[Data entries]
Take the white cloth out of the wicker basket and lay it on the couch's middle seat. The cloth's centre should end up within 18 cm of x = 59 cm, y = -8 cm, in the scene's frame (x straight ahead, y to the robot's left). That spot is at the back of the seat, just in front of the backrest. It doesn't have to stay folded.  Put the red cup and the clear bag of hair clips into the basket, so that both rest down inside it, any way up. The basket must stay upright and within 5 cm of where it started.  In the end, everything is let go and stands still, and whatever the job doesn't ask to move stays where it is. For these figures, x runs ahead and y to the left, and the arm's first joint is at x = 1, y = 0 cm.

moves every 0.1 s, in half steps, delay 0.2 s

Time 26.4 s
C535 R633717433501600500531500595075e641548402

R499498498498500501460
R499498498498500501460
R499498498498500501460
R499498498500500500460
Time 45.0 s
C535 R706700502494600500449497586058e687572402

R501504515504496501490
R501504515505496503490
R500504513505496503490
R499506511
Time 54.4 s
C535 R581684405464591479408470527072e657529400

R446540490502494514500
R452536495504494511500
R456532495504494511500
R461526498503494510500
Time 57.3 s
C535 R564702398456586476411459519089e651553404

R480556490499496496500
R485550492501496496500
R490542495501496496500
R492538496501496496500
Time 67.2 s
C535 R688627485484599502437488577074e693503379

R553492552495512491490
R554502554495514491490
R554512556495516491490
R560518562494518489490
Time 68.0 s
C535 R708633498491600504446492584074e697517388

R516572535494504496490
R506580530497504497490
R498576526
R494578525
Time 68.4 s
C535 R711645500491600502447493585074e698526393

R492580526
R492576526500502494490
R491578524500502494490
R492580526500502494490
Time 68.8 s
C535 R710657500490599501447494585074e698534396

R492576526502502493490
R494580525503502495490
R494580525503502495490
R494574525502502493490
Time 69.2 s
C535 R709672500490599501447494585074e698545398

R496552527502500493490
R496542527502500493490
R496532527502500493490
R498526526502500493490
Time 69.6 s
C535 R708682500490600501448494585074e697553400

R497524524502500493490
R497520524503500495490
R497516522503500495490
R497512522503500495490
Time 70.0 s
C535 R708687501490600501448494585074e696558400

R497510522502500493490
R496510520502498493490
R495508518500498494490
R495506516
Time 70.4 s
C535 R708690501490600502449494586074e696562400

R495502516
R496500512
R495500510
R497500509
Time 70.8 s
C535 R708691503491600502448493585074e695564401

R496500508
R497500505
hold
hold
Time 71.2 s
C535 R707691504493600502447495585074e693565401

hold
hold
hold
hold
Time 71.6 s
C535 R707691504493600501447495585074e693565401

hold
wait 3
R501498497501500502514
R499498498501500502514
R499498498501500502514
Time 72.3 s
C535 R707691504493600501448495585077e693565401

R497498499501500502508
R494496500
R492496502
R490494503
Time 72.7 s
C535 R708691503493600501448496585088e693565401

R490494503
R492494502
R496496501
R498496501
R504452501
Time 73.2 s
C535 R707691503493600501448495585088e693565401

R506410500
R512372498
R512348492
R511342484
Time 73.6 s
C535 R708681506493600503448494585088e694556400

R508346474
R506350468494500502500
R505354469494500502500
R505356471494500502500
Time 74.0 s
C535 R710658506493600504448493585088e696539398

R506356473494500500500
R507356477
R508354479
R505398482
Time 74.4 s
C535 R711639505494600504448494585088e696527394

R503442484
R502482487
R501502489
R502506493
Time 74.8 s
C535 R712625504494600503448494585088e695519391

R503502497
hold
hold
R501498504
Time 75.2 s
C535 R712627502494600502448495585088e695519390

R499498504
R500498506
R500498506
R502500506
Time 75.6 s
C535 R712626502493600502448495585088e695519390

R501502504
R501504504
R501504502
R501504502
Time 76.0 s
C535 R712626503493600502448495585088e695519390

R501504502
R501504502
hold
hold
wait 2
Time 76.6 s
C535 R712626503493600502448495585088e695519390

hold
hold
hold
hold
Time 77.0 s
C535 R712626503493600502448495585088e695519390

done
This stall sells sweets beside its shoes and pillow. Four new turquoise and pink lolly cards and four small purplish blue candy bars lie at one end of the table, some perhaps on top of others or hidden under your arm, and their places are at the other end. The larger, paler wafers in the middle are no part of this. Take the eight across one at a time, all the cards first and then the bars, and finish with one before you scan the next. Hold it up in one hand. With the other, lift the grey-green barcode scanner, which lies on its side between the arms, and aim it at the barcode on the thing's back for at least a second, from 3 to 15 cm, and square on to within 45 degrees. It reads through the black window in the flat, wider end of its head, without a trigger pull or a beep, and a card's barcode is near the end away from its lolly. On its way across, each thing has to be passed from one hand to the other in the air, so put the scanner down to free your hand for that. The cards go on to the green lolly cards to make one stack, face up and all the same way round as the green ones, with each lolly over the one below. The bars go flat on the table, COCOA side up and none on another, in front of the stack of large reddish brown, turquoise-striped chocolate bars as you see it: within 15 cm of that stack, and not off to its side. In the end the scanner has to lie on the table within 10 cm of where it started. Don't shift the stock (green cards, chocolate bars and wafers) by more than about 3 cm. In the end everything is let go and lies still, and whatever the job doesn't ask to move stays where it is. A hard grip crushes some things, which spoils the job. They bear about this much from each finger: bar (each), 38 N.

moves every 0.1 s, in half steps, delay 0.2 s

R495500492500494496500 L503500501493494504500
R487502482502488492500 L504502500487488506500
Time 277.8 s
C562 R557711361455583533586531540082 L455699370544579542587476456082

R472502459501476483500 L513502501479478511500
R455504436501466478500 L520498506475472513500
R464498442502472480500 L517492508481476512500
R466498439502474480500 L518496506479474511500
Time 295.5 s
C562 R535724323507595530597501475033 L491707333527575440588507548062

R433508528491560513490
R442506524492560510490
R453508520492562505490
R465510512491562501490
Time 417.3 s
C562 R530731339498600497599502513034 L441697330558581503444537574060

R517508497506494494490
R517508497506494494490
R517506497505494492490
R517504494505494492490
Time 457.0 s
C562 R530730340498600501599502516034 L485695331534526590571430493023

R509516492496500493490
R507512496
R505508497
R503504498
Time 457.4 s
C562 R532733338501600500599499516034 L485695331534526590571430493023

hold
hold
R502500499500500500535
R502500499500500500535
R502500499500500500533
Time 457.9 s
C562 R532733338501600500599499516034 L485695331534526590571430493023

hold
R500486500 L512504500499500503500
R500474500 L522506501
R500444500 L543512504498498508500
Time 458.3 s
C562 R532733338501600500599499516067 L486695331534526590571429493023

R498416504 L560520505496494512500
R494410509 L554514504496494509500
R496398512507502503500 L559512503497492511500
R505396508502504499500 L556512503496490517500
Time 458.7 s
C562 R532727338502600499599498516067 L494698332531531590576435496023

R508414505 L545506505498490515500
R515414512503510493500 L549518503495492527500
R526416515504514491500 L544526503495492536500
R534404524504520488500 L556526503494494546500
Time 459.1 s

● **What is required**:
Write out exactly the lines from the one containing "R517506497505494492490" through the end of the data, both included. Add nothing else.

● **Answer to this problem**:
R517506497505494492490
R517504494505494492490
Time 457.0 s
C562 R530730340498600501599502516034 L485695331534526590571430493023

R509516492496500493490
R507512496
R505508497
R503504498
Time 457.4 s
C562 R532733338501600500599499516034 L485695331534526590571430493023

hold
hold
R502500499500500500535
R502500499500500500535
R502500499500500500533
Time 457.9 s
C562 R532733338501600500599499516034 L485695331534526590571430493023

hold
R500486500 L512504500499500503500
R500474500 L522506501
R500444500 L543512504498498508500
Time 458.3 s
C562 R532733338501600500599499516067 L486695331534526590571429493023

R498416504 L560520505496494512500
R494410509 L554514504496494509500
R496398512507502503500 L559512503497492511500
R505396508502504499500 L556512503496490517500
Time 458.7 s
C562 R532727338502600499599498516067 L494698332531531590576435496023

R508414505 L545506505498490515500
R515414512503510493500 L549518503495492527500
R526416515504514491500 L544526503495492536500
R534404524504520488500 L556526503494494546500
Time 459.1 s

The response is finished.